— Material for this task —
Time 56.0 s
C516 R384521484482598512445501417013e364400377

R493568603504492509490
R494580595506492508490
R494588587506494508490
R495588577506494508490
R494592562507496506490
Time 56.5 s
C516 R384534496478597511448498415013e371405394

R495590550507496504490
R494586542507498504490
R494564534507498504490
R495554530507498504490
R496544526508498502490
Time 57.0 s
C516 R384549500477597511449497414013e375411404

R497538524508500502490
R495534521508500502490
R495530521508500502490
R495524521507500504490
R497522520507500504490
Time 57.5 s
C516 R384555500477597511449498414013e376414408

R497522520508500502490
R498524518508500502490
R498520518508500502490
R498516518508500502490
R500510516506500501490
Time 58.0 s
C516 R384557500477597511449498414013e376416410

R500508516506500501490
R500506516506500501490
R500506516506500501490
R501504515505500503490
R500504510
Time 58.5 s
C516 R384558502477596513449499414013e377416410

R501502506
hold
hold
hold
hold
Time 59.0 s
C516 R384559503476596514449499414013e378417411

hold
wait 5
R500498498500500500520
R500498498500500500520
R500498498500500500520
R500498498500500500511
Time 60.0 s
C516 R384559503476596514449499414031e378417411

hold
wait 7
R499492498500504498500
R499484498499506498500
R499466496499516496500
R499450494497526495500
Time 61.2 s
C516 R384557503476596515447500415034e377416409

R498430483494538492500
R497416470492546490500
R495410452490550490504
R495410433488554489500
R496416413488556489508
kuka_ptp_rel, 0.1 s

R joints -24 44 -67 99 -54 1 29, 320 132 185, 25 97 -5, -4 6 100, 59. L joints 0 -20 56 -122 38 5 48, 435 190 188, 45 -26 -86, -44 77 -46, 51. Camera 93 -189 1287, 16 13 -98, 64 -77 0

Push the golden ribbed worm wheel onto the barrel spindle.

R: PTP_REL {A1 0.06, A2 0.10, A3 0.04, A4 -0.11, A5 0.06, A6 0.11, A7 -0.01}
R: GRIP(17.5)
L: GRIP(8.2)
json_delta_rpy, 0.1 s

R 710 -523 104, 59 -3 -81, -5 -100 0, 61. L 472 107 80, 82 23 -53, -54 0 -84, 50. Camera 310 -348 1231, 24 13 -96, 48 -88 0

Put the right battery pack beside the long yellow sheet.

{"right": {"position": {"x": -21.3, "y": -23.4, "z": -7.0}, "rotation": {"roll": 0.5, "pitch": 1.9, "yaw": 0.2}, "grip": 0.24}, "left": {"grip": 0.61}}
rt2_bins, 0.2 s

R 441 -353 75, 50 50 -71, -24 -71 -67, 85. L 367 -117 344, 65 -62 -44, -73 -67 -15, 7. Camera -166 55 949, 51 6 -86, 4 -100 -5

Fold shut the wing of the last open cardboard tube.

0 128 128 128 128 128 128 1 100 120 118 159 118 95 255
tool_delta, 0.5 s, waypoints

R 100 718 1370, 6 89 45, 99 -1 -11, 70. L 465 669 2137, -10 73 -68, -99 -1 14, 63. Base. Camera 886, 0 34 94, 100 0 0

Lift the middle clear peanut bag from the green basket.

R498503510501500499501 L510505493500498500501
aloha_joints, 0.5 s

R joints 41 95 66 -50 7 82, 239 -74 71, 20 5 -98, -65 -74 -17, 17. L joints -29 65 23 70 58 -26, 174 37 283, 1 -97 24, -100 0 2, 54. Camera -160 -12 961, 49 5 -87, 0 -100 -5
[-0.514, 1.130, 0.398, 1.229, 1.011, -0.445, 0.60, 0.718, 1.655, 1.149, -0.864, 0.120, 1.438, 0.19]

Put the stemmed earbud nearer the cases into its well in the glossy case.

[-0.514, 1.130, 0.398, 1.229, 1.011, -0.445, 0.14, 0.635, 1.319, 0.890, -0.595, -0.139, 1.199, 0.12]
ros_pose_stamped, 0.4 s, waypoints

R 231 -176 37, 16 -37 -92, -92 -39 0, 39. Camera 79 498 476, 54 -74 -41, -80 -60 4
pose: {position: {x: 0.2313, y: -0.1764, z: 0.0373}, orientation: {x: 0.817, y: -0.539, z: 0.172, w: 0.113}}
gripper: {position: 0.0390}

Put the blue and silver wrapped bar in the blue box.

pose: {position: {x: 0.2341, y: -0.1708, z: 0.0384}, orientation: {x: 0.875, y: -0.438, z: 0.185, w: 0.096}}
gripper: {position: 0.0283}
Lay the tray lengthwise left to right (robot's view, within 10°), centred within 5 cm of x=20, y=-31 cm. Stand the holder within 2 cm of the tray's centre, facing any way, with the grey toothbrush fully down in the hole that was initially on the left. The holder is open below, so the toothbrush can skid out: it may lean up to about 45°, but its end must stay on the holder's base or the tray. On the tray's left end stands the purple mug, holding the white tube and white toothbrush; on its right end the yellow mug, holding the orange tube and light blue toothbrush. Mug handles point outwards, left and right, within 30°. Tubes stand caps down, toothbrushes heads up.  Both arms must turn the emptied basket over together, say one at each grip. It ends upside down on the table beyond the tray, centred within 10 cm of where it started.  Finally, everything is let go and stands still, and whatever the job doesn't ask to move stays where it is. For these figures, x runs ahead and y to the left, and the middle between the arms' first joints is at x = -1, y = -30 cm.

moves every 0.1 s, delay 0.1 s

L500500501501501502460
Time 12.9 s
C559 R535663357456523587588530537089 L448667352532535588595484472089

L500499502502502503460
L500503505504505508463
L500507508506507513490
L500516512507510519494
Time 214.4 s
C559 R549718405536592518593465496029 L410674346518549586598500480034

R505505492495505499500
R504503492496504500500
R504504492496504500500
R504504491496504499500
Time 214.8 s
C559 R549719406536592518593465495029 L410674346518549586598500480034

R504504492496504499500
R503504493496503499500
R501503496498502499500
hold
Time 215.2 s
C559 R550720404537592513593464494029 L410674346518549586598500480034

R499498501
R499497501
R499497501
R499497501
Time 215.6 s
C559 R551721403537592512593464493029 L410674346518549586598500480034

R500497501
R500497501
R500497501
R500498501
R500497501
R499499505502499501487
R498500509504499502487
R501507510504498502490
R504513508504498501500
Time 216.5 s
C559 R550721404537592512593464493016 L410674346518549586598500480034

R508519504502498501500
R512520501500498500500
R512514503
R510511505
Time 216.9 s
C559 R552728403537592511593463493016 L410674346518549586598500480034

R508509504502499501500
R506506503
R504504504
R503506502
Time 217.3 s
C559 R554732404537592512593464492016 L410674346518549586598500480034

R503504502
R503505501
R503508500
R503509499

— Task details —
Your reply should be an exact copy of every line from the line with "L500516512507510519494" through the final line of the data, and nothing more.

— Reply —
L500516512507510519494
Time 214.4 s
C559 R549718405536592518593465496029 L410674346518549586598500480034

R505505492495505499500
R504503492496504500500
R504504492496504500500
R504504491496504499500
Time 214.8 s
C559 R549719406536592518593465495029 L410674346518549586598500480034

R504504492496504499500
R503504493496503499500
R501503496498502499500
hold
Time 215.2 s
C559 R550720404537592513593464494029 L410674346518549586598500480034

R499498501
R499497501
R499497501
R499497501
Time 215.6 s
C559 R551721403537592512593464493029 L410674346518549586598500480034

R500497501
R500497501
R500497501
R500498501
R500497501
R499499505502499501487
R498500509504499502487
R501507510504498502490
R504513508504498501500
Time 216.5 s
C559 R550721404537592512593464493016 L410674346518549586598500480034

R508519504502498501500
R512520501500498500500
R512514503
R510511505
Time 216.9 s
C559 R552728403537592511593463493016 L410674346518549586598500480034

R508509504502499501500
R506506503
R504504504
R503506502
Time 217.3 s
C559 R554732404537592512593464492016 L410674346518549586598500480034

R503504502
R503505501
R503508500
R503509499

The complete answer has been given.